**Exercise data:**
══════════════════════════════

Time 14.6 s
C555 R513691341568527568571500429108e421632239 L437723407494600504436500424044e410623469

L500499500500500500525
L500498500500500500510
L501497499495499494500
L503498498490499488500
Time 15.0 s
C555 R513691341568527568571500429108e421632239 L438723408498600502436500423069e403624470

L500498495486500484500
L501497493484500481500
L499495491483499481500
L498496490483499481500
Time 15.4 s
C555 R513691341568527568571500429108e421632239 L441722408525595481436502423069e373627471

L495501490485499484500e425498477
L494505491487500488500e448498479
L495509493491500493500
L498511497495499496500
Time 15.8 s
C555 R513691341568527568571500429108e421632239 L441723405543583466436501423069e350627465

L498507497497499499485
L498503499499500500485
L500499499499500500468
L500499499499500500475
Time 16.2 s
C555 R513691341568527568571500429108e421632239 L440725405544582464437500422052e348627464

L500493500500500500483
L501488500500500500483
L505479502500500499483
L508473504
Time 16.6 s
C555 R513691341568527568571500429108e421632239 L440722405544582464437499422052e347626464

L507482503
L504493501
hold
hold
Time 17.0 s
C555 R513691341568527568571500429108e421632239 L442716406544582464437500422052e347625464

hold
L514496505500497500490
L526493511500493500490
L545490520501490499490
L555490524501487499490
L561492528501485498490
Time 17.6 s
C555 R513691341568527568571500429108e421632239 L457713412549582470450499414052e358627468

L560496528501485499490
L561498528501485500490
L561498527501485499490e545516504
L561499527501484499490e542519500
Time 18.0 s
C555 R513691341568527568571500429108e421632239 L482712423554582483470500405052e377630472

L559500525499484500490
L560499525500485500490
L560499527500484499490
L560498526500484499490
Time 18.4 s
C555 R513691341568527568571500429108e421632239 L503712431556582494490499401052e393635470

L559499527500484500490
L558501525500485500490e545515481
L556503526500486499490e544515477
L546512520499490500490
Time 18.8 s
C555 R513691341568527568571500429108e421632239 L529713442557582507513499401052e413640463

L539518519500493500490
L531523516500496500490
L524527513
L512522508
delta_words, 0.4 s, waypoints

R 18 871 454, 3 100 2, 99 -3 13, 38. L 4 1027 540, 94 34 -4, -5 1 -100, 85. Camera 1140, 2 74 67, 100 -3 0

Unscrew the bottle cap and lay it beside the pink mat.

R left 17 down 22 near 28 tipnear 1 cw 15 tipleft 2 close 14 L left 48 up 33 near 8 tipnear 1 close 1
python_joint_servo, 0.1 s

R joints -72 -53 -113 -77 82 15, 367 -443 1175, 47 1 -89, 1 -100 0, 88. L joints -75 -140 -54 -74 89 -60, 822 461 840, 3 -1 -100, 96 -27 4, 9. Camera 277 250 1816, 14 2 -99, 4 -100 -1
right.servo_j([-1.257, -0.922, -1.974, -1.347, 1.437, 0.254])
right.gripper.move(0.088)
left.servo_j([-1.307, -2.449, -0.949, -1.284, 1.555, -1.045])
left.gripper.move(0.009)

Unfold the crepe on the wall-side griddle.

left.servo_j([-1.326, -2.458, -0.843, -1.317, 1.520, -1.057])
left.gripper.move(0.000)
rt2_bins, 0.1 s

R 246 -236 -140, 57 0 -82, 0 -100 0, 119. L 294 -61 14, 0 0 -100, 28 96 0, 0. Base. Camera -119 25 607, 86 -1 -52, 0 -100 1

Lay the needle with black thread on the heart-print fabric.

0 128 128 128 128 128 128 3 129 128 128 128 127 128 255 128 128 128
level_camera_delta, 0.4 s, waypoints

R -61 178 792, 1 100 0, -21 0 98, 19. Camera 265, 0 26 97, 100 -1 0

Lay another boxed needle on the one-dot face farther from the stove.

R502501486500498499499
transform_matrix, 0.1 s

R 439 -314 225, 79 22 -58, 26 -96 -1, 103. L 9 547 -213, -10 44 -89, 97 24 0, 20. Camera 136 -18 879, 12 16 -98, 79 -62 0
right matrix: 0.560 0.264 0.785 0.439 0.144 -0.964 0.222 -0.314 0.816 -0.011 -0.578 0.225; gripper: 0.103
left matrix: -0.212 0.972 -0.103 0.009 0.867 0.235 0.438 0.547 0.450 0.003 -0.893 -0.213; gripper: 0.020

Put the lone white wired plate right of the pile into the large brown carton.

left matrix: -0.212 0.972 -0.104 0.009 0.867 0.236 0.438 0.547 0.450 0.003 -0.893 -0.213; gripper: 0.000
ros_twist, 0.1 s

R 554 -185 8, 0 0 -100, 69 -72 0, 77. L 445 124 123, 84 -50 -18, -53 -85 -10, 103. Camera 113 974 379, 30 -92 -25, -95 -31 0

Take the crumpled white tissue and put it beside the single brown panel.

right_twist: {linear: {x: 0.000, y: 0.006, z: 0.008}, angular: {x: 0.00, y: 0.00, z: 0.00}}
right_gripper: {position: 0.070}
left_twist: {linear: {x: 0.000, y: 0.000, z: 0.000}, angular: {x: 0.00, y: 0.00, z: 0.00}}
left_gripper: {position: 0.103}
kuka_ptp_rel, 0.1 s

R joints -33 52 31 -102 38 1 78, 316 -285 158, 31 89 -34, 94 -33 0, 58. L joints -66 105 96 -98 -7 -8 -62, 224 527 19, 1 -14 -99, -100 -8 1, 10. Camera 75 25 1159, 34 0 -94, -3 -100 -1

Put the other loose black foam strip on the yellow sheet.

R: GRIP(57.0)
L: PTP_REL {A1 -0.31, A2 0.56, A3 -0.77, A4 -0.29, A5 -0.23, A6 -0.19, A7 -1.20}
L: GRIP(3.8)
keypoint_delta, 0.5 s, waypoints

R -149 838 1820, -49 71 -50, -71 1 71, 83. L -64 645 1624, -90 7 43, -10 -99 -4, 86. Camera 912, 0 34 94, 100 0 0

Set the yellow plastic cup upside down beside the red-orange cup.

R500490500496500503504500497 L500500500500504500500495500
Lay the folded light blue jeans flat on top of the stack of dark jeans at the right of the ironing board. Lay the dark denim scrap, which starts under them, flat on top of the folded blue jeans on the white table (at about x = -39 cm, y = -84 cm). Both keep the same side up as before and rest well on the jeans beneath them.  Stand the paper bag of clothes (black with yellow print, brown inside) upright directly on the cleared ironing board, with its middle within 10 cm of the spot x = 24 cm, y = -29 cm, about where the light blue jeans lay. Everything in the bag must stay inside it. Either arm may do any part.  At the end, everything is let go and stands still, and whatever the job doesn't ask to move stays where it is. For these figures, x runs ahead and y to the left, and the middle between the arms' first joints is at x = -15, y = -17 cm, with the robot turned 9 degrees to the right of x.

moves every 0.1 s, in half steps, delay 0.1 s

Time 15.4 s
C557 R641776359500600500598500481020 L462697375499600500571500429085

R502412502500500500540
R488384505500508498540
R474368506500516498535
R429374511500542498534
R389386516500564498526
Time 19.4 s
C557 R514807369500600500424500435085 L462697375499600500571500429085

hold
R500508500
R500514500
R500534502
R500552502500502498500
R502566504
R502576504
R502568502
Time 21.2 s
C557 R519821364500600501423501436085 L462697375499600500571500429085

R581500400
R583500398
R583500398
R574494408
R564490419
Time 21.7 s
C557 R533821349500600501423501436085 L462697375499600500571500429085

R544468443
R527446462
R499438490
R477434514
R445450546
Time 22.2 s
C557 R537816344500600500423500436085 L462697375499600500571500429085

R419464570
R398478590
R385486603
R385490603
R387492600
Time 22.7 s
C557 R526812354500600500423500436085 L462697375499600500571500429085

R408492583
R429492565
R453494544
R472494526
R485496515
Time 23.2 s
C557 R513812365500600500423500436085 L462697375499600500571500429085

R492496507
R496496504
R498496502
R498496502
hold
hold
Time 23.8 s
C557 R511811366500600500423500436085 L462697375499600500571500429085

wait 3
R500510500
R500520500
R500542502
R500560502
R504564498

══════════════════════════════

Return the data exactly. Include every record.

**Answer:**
Time 14.6 s
C555 R513691341568527568571500429108e421632239 L437723407494600504436500424044e410623469

L500499500500500500525
L500498500500500500510
L501497499495499494500
L503498498490499488500
Time 15.0 s
C555 R513691341568527568571500429108e421632239 L438723408498600502436500423069e403624470

L500498495486500484500
L501497493484500481500
L499495491483499481500
L498496490483499481500
Time 15.4 s
C555 R513691341568527568571500429108e421632239 L441722408525595481436502423069e373627471

L495501490485499484500e425498477
L494505491487500488500e448498479
L495509493491500493500
L498511497495499496500
Time 15.8 s
C555 R513691341568527568571500429108e421632239 L441723405543583466436501423069e350627465

L498507497497499499485
L498503499499500500485
L500499499499500500468
L500499499499500500475
Time 16.2 s
C555 R513691341568527568571500429108e421632239 L440725405544582464437500422052e348627464

L500493500500500500483
L501488500500500500483
L505479502500500499483
L508473504
Time 16.6 s
C555 R513691341568527568571500429108e421632239 L440722405544582464437499422052e347626464

L507482503
L504493501
hold
hold
Time 17.0 s
C555 R513691341568527568571500429108e421632239 L442716406544582464437500422052e347625464

hold
L514496505500497500490
L526493511500493500490
L545490520501490499490
L555490524501487499490
L561492528501485498490
Time 17.6 s
C555 R513691341568527568571500429108e421632239 L457713412549582470450499414052e358627468

L560496528501485499490
L561498528501485500490
L561498527501485499490e545516504
L561499527501484499490e542519500
Time 18.0 s
C555 R513691341568527568571500429108e421632239 L482712423554582483470500405052e377630472

L559500525499484500490
L560499525500485500490
L560499527500484499490
L560498526500484499490
Time 18.4 s
C555 R513691341568527568571500429108e421632239 L503712431556582494490499401052e393635470

L559499527500484500490
L558501525500485500490e545515481
L556503526500486499490e544515477
L546512520499490500490
Time 18.8 s
C555 R513691341568527568571500429108e421632239 L529713442557582507513499401052e413640463

L539518519500493500490
L531523516500496500490
L524527513
L512522508
delta_words, 0.4 s, waypoints

R 18 871 454, 3 100 2, 99 -3 13, 38. L 4 1027 540, 94 34 -4, -5 1 -100, 85. Camera 1140, 2 74 67, 100 -3 0

Unscrew the bottle cap and lay it beside the pink mat.

R left 17 down 22 near 28 tipnear 1 cw 15 tipleft 2 close 14 L left 48 up 33 near 8 tipnear 1 close 1
python_joint_servo, 0.1 s

R joints -72 -53 -113 -77 82 15, 367 -443 1175, 47 1 -89, 1 -100 0, 88. L joints -75 -140 -54 -74 89 -60, 822 461 840, 3 -1 -100, 96 -27 4, 9. Camera 277 250 1816, 14 2 -99, 4 -100 -1
right.servo_j([-1.257, -0.922, -1.974, -1.347, 1.437, 0.254])
right.gripper.move(0.088)
left.servo_j([-1.307, -2.449, -0.949, -1.284, 1.555, -1.045])
left.gripper.move(0.009)

Unfold the crepe on the wall-side griddle.

left.servo_j([-1.326, -2.458, -0.843, -1.317, 1.520, -1.057])
left.gripper.move(0.000)
rt2_bins, 0.1 s

R 246 -236 -140, 57 0 -82, 0 -100 0, 119. L 294 -61 14, 0 0 -100, 28 96 0, 0. Base. Camera -119 25 607, 86 -1 -52, 0 -100 1

Lay the needle with black thread on the heart-print fabric.

0 128 128 128 128 128 128 3 129 128 128 128 127 128 255 128 128 128
level_camera_delta, 0.4 s, waypoints

R -61 178 792, 1 100 0, -21 0 98, 19. Camera 265, 0 26 97, 100 -1 0

Lay another boxed needle on the one-dot face farther from the stove.

R502501486500498499499
transform_matrix, 0.1 s

R 439 -314 225, 79 22 -58, 26 -96 -1, 103. L 9 547 -213, -10 44 -89, 97 24 0, 20. Camera 136 -18 879, 12 16 -98, 79 -62 0
right matrix: 0.560 0.264 0.785 0.439 0.144 -0.964 0.222 -0.314 0.816 -0.011 -0.578 0.225; gripper: 0.103
left matrix: -0.212 0.972 -0.103 0.009 0.867 0.235 0.438 0.547 0.450 0.003 -0.893 -0.213; gripper: 0.020

Put the lone white wired plate right of the pile into the large brown carton.

left matrix: -0.212 0.972 -0.104 0.009 0.867 0.236 0.438 0.547 0.450 0.003 -0.893 -0.213; gripper: 0.000
ros_twist, 0.1 s

R 554 -185 8, 0 0 -100, 69 -72 0, 77. L 445 124 123, 84 -50 -18, -53 -85 -10, 103. Camera 113 974 379, 30 -92 -25, -95 -31 0

Take the crumpled white tissue and put it beside the single brown panel.

right_twist: {linear: {x: 0.000, y: 0.006, z: 0.008}, angular: {x: 0.00, y: 0.00, z: 0.00}}
right_gripper: {position: 0.070}
left_twist: {linear: {x: 0.000, y: 0.000, z: 0.000}, angular: {x: 0.00, y: 0.00, z: 0.00}}
left_gripper: {position: 0.103}
kuka_ptp_rel, 0.1 s

R joints -33 52 31 -102 38 1 78, 316 -285 158, 31 89 -34, 94 -33 0, 58. L joints -66 105 96 -98 -7 -8 -62, 224 527 19, 1 -14 -99, -100 -8 1, 10. Camera 75 25 1159, 34 0 -94, -3 -100 -1

Put the other loose black foam strip on the yellow sheet.

R: GRIP(57.0)
L: PTP_REL {A1 -0.31, A2 0.56, A3 -0.77, A4 -0.29, A5 -0.23, A6 -0.19, A7 -1.20}
L: GRIP(3.8)
keypoint_delta, 0.5 s, waypoints

R -149 838 1820, -49 71 -50, -71 1 71, 83. L -64 645 1624, -90 7 43, -10 -99 -4, 86. Camera 912, 0 34 94, 100 0 0

Set the yellow plastic cup upside down beside the red-orange cup.

R500490500496500503504500497 L500500500500504500500495500
Lay the folded light blue jeans flat on top of the stack of dark jeans at the right of the ironing board. Lay the dark denim scrap, which starts under them, flat on top of the folded blue jeans on the white table (at about x = -39 cm, y = -84 cm). Both keep the same side up as before and rest well on the jeans beneath them.  Stand the paper bag of clothes (black with yellow print, brown inside) upright directly on the cleared ironing board, with its middle within 10 cm of the spot x = 24 cm, y = -29 cm, about where the light blue jeans lay. Everything in the bag must stay inside it. Either arm may do any part.  At the end, everything is let go and stands still, and whatever the job doesn't ask to move stays where it is. For these figures, x runs ahead and y to the left, and the middle between the arms' first joints is at x = -15, y = -17 cm, with the robot turned 9 degrees to the right of x.

moves every 0.1 s, in half steps, delay 0.1 s

Time 15.4 s
C557 R641776359500600500598500481020 L462697375499600500571500429085

R502412502500500500540
R488384505500508498540
R474368506500516498535
R429374511500542498534
R389386516500564498526
Time 19.4 s
C557 R514807369500600500424500435085 L462697375499600500571500429085

hold
R500508500
R500514500
R500534502
R500552502500502498500
R502566504
R502576504
R502568502
Time 21.2 s
C557 R519821364500600501423501436085 L462697375499600500571500429085

R581500400
R583500398
R583500398
R574494408
R564490419
Time 21.7 s
C557 R533821349500600501423501436085 L462697375499600500571500429085

R544468443
R527446462
R499438490
R477434514
R445450546
Time 22.2 s
C557 R537816344500600500423500436085 L462697375499600500571500429085

R419464570
R398478590
R385486603
R385490603
R387492600
Time 22.7 s
C557 R526812354500600500423500436085 L462697375499600500571500429085

R408492583
R429492565
R453494544
R472494526
R485496515
Time 23.2 s
C557 R513812365500600500423500436085 L462697375499600500571500429085

R492496507
R496496504
R498496502
R498496502
hold
hold
Time 23.8 s
C557 R511811366500600500423500436085 L462697375499600500571500429085

wait 3
R500510500
R500520500
R500542502
R500560502
R504564498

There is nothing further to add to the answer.